Рентгенодиагностика.
С
целью
определения
патологических
изменений
трахеобронхиального дерева широко используют обзорную, контрастную рентгенографию,
томографию, в том числе компьютерную, МРТ.
VІ. Ориентированная основа действия
Глотка является частью пищеварительного тракта и дыхательных путей. Она представляет
собой полостной орган, образованный мышцами, фиброзными волокнами и устланный изнутри
слизистой оболочкой. Полость глотки располагается позади полостей носа, рта и гортани,
перед основной частью затылочной кости и 6-ты шейных позвонков. Глотка начинается от
основы черепа и доходит к нижнему краю VI шейного позвонка, где, воронкообразно
суживаясь, переходит в пищевод. Длина глотки взрослого человека достигает 14 см (12-15),
поперечный размер ее больше переднезаднего его и в среднем равняется 4,5 см. В глотке
различают три отдела: верхний - носоглотка, средний - ротоглотка и нижний - гортаноглотка.
Носоглотка отвечает уровню СІ-СІІ и протягивается от основы черепа к условной границе с
ротоглоткой, которой служит мысленное продолжение плоскости твердого неба к пересечению
с задней стенкой глотки. На задней и частично верхней стенке носоглотки расположена
глоточная (носоглоточная) миндалина. На боковых стенках на уровне задних концов нижних
раковин носа находятся воронкообразные углубления, где открываются глоточные устья
слухових труб. Сверху и позади глоточное устье слуховой трубы окружено хрящевым валиком.
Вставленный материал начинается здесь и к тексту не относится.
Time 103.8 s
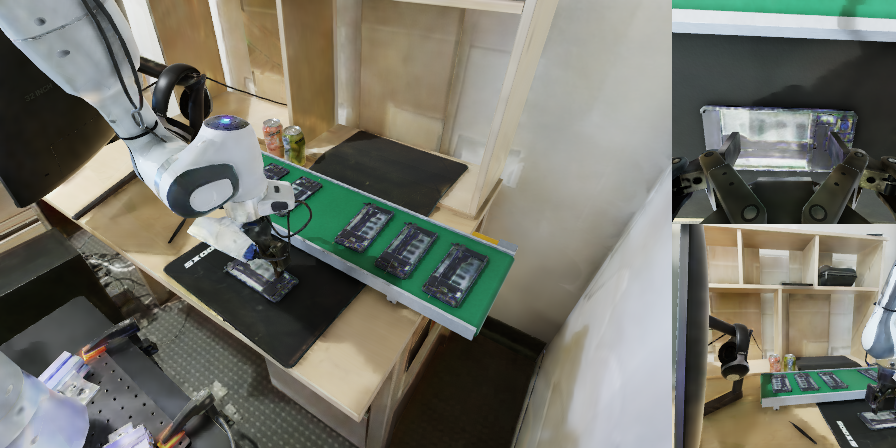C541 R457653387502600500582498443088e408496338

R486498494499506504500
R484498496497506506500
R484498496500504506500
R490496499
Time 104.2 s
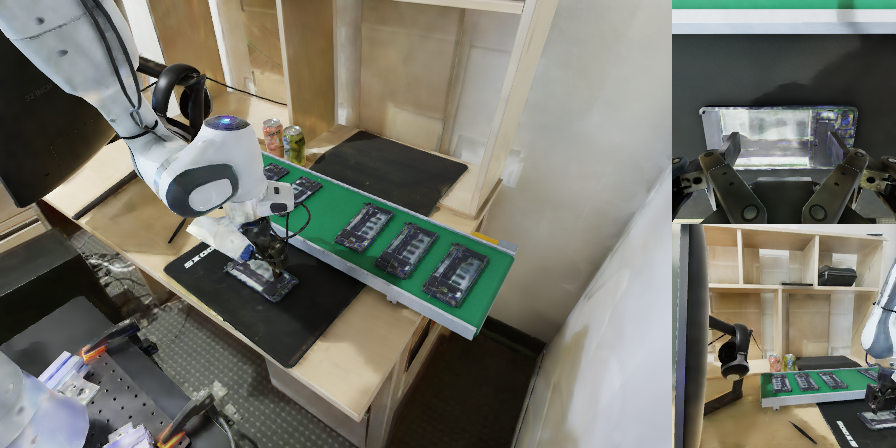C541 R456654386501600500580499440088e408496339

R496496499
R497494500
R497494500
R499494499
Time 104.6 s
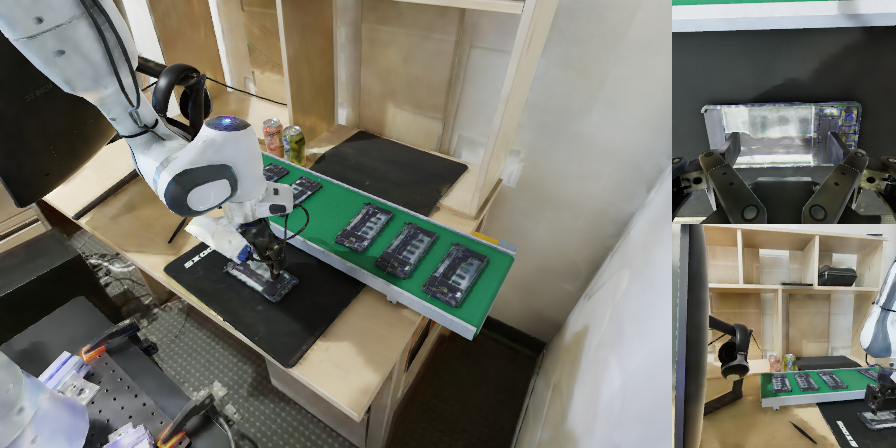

За валиком находится углубление - глоточный карман, в котором расположен небольшая
трубная миндалина.
У взрослых задняя и верхняя стенки носоглотки образовывают полукруглый свод, у
новорожденных и детей грудного возраста они расположены под углом (Ф.И.Валькер. 1959),
который у детей 2-х лет чаще всего бывает острым (А.Г.Нахинсон, 1952).
Впереди носоглотка соединяется с носовой полостью хоанами. высота которых у
новорожденных равняется 0,5 см, у детей в возрасте 1 года -1 см, у взрослых - 2 см. При
небольших размерах носоглотки и остроугольной ее форме даже незначительное увеличение
носоглоточной миндалины у детей 1-го года жизни приводит к нарушению носового дыхания.
Ротоглотка отвечает уровню III шейного позвонка. Границей с гортаноглоткой служит
уровень верхнего края надгортанника и верхней поверхности корня языка. От полости рта
глотка отмежевывается мягким небом, передними и задними дужками небных миндалин.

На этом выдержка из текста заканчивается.